Dick, writing about VALIS, certainly grappled with the concept of the universe as information system. Whether he explicitly studied or tried to comprehend quantum mechanics is unknown to me. In mid-20th c. Cali he would have had access to all the writings of Planck, Heisenberg etc, who had already written books on the relationship of quantum theory to Free Will. I have to imagine that Dick was aware of the "hard problem of consciousness," the question of whether the mind is merely a construct of the electrochemical soup of neurons, synapses, or is it something above that level, more like a hologram or a fantastically complex system of interleaving fields which used the brain merely as antenna or convenient temporary dwelling.

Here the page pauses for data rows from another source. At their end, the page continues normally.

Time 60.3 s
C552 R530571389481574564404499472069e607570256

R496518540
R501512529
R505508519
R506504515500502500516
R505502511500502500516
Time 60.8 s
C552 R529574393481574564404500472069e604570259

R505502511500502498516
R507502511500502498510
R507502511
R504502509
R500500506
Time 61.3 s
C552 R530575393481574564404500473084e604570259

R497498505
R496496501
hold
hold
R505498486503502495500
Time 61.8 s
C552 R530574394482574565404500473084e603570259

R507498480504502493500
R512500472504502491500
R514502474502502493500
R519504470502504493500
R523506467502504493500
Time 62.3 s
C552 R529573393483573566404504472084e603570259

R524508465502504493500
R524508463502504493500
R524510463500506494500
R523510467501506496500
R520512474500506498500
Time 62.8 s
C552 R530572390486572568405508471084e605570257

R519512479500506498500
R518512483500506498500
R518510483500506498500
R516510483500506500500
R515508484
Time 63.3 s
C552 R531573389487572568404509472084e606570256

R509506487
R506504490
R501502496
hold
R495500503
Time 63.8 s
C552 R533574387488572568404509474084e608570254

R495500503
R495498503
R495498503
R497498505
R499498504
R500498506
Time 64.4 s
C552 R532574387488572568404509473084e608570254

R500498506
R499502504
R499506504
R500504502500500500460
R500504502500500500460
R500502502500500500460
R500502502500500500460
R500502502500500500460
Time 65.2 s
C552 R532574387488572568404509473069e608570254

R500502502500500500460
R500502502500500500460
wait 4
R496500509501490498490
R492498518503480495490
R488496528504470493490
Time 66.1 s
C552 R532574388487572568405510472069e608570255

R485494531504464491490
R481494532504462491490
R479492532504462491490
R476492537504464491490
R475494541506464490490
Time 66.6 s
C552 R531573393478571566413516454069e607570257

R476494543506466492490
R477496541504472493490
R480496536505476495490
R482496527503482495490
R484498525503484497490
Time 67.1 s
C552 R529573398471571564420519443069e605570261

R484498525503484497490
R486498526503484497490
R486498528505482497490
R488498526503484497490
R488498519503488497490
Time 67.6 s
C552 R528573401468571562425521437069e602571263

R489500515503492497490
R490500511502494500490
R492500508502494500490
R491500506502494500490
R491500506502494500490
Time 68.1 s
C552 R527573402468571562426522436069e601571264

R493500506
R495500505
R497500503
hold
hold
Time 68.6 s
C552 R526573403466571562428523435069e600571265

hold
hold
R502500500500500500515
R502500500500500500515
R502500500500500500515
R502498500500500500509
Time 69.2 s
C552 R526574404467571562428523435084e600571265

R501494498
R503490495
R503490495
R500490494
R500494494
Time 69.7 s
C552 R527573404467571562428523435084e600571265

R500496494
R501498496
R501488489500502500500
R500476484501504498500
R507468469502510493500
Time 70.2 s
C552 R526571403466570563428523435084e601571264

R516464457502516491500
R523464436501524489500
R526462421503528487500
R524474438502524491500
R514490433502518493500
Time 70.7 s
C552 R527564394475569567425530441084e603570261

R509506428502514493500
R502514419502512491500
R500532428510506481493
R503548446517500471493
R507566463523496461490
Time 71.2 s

If, as currently understood, matter is non-existent, and all is composed of interactive fields of electromagnetism, gravity, and bosons, if everything is indeed information, if the background "emptiness" of the universe is actually a fantastically energetic quantum gravity vacuum (as the physicists now tell us), if the energy contained in one cubic centimeter of this "emptiness" may in fact be greater than that contained in all the stars in the universe, then where does that leave our poor benighted Conan, forever having to defend Cimmerian honor from the raids of the Scythian Horse Lords? Is it all the fault of impaired understanding of what the universe if trying to communicate? Is the urge to dominate the fault, literally, of fallen demiurges, who, having contaminated our DNA and our pre-history with falsehoods, goads the hapless manbeast into endless war and collapse?

Who can say? Is there a better accounting? Even the Durants, at their end of the pedantic lives, noted that it was "all meaningless." All those books, all that scribbling, and Attila staring into the campfire had more wisdom and left a greater legacy. Socrates showed us that the flickerings of shadows on the cave wall were not real, and the quantum physicists, like Hindu sages, have shown us that this world is illusion.
James     Aug 25, 2020

Beautiful.

Thanks.

Will post as an article.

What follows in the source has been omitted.